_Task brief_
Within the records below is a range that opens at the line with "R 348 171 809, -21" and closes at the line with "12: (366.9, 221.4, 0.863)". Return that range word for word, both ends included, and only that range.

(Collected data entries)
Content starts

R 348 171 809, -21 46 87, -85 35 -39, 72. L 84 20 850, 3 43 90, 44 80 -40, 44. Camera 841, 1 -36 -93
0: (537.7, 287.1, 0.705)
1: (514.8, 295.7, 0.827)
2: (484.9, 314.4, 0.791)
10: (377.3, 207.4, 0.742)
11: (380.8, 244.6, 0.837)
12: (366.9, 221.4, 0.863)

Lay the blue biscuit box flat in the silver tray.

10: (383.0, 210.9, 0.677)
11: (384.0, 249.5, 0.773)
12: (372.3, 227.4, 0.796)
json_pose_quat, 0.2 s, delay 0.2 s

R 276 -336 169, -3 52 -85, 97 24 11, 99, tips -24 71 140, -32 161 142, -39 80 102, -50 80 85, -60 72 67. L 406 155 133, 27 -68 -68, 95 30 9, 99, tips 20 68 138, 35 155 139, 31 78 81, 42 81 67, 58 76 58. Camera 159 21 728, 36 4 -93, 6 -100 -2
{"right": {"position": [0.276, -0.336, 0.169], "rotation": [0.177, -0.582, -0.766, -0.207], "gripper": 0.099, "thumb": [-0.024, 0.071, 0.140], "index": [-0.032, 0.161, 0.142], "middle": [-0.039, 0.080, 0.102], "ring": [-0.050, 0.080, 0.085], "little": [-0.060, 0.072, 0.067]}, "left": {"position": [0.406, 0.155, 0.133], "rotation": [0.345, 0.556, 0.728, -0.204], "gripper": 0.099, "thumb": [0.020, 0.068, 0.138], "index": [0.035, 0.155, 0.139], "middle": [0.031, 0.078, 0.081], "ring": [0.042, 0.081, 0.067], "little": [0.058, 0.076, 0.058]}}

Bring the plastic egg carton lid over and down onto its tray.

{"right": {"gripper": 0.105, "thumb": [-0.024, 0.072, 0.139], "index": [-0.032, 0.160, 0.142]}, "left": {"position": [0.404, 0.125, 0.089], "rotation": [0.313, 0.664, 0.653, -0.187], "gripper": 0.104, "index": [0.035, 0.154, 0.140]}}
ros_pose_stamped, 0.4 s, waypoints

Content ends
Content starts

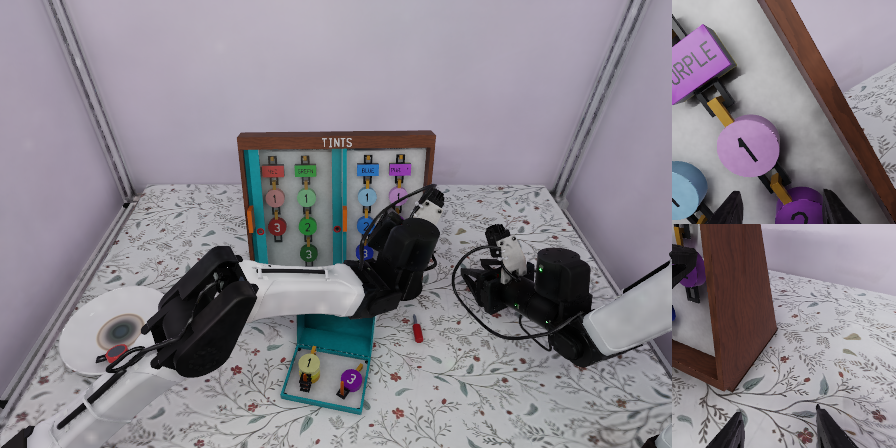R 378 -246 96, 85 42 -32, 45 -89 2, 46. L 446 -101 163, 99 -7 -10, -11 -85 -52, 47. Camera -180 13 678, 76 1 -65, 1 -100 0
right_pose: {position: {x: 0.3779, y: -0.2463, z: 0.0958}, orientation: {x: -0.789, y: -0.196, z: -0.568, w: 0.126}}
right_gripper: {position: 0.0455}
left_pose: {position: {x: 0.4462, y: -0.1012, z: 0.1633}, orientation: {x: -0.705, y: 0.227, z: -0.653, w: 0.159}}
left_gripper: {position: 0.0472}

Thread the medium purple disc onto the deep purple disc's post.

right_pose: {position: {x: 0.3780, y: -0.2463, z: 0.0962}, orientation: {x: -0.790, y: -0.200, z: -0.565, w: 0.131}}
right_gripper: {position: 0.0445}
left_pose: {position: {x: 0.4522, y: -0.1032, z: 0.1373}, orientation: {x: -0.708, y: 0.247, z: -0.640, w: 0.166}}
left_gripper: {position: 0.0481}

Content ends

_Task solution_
R 348 171 809, -21 46 87, -85 35 -39, 72. L 84 20 850, 3 43 90, 44 80 -40, 44. Camera 841, 1 -36 -93
0: (537.7, 287.1, 0.705)
1: (514.8, 295.7, 0.827)
2: (484.9, 314.4, 0.791)
10: (377.3, 207.4, 0.742)
11: (380.8, 244.6, 0.837)
12: (366.9, 221.4, 0.863)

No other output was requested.